In the lesson itself, lots of issues were raised about the specific use of the collapsed poem and whether it provided enough support for the students. I’ll explore this question in a later blog, by comparing it with other strategies on the same poem used by the other Year 7 teachers. However, in this blog, my focus is on the question of teacher’s imparting knowledge as groups work on their own. What was fascinating to observe, and then to reflect on again in watching the film footage (view here), was the way in which Richard moved in and out between whole class instruction, questioning and pulling things together, and the group work itself (in which he played a strong role, intervening in individual groups, asking students questions, pausing to share ideas with the intention of highlighting productive ideas and prodding struggling groups in the right direction). He would agree with me, I’m sure, that the extent of that intervention, the timing of it and the nature of it was of critical importance, and we would also agree on the fact that sometimes it’s tricky to know when to challenge an interpretation that is plainly wrong, without undermining students’ confidence. There were times when groups’ ideas went a little astray. Teachers need to challenge, prod, and come clean and be honest about times when interpretations are unconvincing. But when and how? Might my suggested lesson plan have offered more information to the whole class earlier on? Or part way through? These are all aspects of the management of group work that the project is considering, by observation, reflection and shared thinking.
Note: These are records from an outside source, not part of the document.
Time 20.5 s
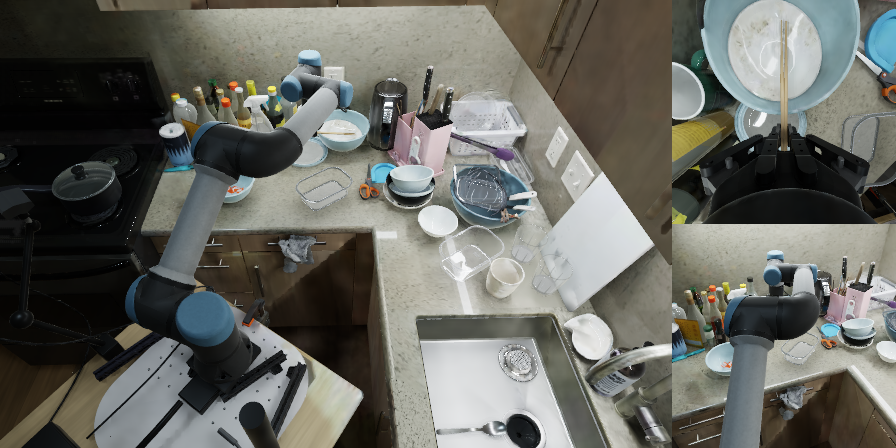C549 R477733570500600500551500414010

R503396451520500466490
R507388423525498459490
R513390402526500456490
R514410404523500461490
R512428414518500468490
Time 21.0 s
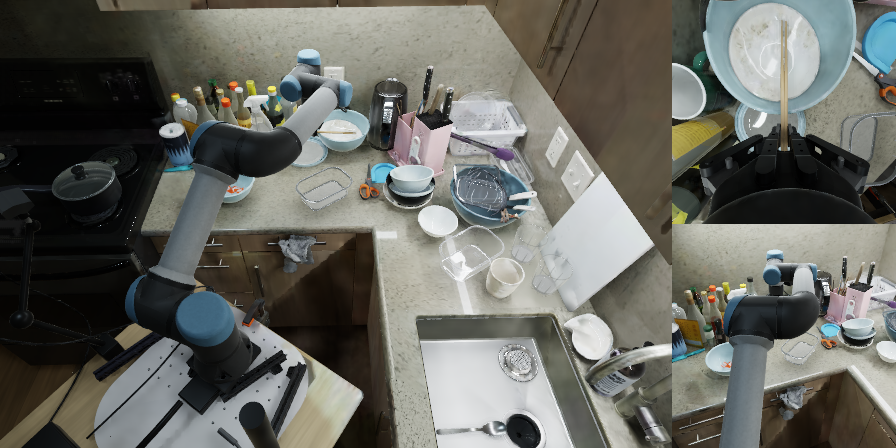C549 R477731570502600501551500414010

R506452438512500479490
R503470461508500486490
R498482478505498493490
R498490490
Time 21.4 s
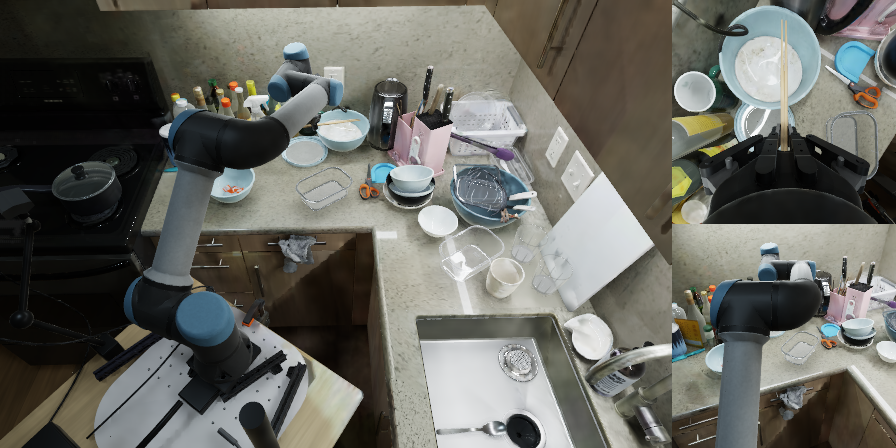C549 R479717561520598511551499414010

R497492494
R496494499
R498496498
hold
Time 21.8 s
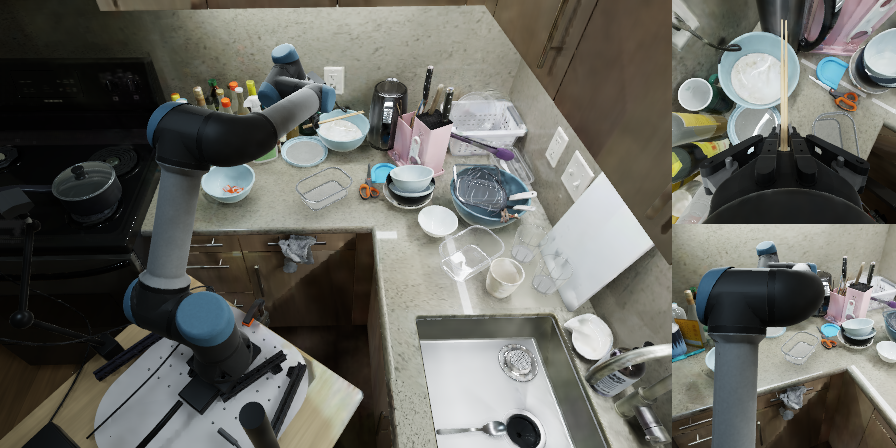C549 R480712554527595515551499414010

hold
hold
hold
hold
What is absolutely clear is that in all the lessons I saw students were not being left to their own devices, without the teacher contributing knowledge and expertise. Nor was the focus of the teachers on what Nick Gibb describes pejoratively as ‘eliciting and developing ethereal and often poorly-defined skills in pupils’. The focus in the lessons was on knowledge about poetry. Students were being expected to think about poems in the way that adult readers of poetry do, in exactly the way that they’ll need to think about poetry to do well in GCSE unseens, for English Literature A Level and beyond. In other words, they were imbibing serious, significant knowledge in the subject. The idea that group work and teachers imparting knowledge are entirely distinct from each other is hugely simplistic. In the best classrooms teachers weave nimbly between the two, gaining the benefits of both by offering their own understanding and ideas, and allowing students to develop their own.
A big thank you to the English department and students at St Michael's Catholic School, High Wycombe, and to the head teacher, Garret Fay, for inviting us to their school and giving us permission to post this blog.